How to use quotes in ASP and SQL syntax

Accept a concept first: only double quotes are recognized in ASP, only single quotes are recognized in Access SQL, and HTML is recognized as a single double quote because of its lack of rigor. The above is a summary of my experience, the final correctness has yet to be confirmed.





in ASP, to output a double quote, you need to use the escape character: two double quotes ("").


For example,


to output the string ABC, Response.Write ("abc")


to output the string "ABC, The Response.Write (" "ABC")///double quotation marks are enclosed, indicating that the interior is a string.
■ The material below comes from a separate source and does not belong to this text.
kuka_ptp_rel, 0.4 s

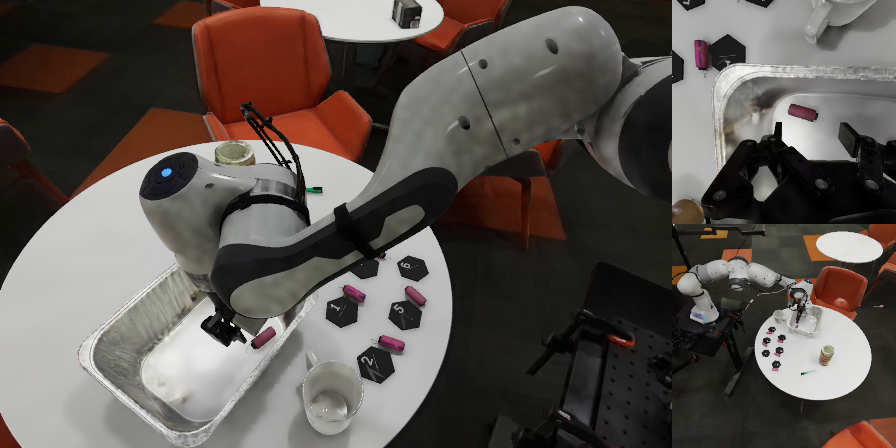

Finally, the remaining two double quotes, escape output is a double quotation mark.


to output string ab "C", then Response.Write ("AB" "C")


to output a double quote ", Response.Write (" "")//That explains why you write four double quotes


In addition, there is another way to use the acsii character


For example,


To output AB "C", then Response.Write ("AB" & Chr () & "C")








Next, let's look at the issue of single quotes in SQL. We consider this problem mainly to allow ourselves to do the string database processing without error, and prevent SQL injection.


to take a look at the simplest SQL injection, there is a message board whose form has a name item.


on the target page, you have the following code:


<%


name = Request.Form ("name")


Conn.execute Insert into guestbook (name) VALUES (' & name & ') '


%>


If we submit a name of Jacky, the above SQL statement is Insert into guestbook (name) VALUES (' Jacky '), which is obviously in line with our intent.


However, if we submit an I ' M Jacky, the above statement becomes Insert into guestbook (name) VALUES (' I ' m Jacky '), and then, unfortunately, the first single quote that the system finds is the single quote in I ' m, and the system The string (including quotes) that the user wants to commit is just ' I '. The next m Jacky ' system can't be explained, so you think your syntax is wrong.


How to solve it? That is, before you do database processing, replace one single quotation mark with two single quotes, and let the system interpret it as an escape character, as follows:


<%


name = Request.Form ("name")


name = replace (name, "'", "")//That is, name = replace (name, Chr (), Chr () &CHR (39))


Conn.execute Insert into guestbook (name) VALUES (' & name & ') '


%>


Resubmit  i ' m jacky, sql statement into  Insert Into GuestBook  (name)  VALUES  (' I ' m  jacky '),  when writing data, SQL automatically recognizes two single quote escape characters, which ultimately writes the data to the database as  i ' m jacky&nbsp, which is the correct result we expect.